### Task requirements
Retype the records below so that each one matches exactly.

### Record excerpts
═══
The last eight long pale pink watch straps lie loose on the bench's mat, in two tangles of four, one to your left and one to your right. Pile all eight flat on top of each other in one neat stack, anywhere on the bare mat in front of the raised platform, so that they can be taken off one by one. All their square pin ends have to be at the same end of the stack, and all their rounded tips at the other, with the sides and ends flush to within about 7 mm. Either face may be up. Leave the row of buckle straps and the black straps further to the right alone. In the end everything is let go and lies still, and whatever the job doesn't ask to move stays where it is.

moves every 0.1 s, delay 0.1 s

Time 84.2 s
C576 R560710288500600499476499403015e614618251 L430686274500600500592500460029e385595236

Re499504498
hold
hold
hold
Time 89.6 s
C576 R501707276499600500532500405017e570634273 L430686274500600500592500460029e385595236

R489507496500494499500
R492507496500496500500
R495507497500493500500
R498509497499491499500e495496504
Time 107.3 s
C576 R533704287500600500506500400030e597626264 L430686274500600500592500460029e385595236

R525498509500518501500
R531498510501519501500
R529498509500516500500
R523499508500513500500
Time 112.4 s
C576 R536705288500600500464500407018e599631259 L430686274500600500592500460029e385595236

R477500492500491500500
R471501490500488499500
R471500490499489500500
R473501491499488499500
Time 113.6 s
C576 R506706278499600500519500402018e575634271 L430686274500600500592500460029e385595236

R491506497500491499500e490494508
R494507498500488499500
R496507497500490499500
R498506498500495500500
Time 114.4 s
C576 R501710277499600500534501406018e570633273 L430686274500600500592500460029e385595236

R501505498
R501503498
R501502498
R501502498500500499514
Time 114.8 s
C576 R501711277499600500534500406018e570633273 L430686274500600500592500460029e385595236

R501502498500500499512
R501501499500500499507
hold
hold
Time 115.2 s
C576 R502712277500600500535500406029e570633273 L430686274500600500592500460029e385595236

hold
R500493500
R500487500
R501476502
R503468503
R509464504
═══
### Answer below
The last eight long pale pink watch straps lie loose on the bench's mat, in two tangles of four, one to your left and one to your right. Pile all eight flat on top of each other in one neat stack, anywhere on the bare mat in front of the raised platform, so that they can be taken off one by one. All their square pin ends have to be at the same end of the stack, and all their rounded tips at the other, with the sides and ends flush to within about 7 mm. Either face may be up. Leave the row of buckle straps and the black straps further to the right alone. In the end everything is let go and lies still, and whatever the job doesn't ask to move stays where it is.

moves every 0.1 s, delay 0.1 s

Time 84.2 s
C576 R560710288500600499476499403015e614618251 L430686274500600500592500460029e385595236

Re499504498
hold
hold
hold
Time 89.6 s
C576 R501707276499600500532500405017e570634273 L430686274500600500592500460029e385595236

R489507496500494499500
R492507496500496500500
R495507497500493500500
R498509497499491499500e495496504
Time 107.3 s
C576 R533704287500600500506500400030e597626264 L430686274500600500592500460029e385595236

R525498509500518501500
R531498510501519501500
R529498509500516500500
R523499508500513500500
Time 112.4 s
C576 R536705288500600500464500407018e599631259 L430686274500600500592500460029e385595236

R477500492500491500500
R471501490500488499500
R471500490499489500500
R473501491499488499500
Time 113.6 s
C576 R506706278499600500519500402018e575634271 L430686274500600500592500460029e385595236

R491506497500491499500e490494508
R494507498500488499500
R496507497500490499500
R498506498500495500500
Time 114.4 s
C576 R501710277499600500534501406018e570633273 L430686274500600500592500460029e385595236

R501505498
R501503498
R501502498
R501502498500500499514
Time 114.8 s
C576 R501711277499600500534500406018e570633273 L430686274500600500592500460029e385595236

R501502498500500499512
R501501499500500499507
hold
hold
Time 115.2 s
C576 R502712277500600500535500406029e570633273 L430686274500600500592500460029e385595236

hold
R500493500
R500487500
R501476502
R503468503
R509464504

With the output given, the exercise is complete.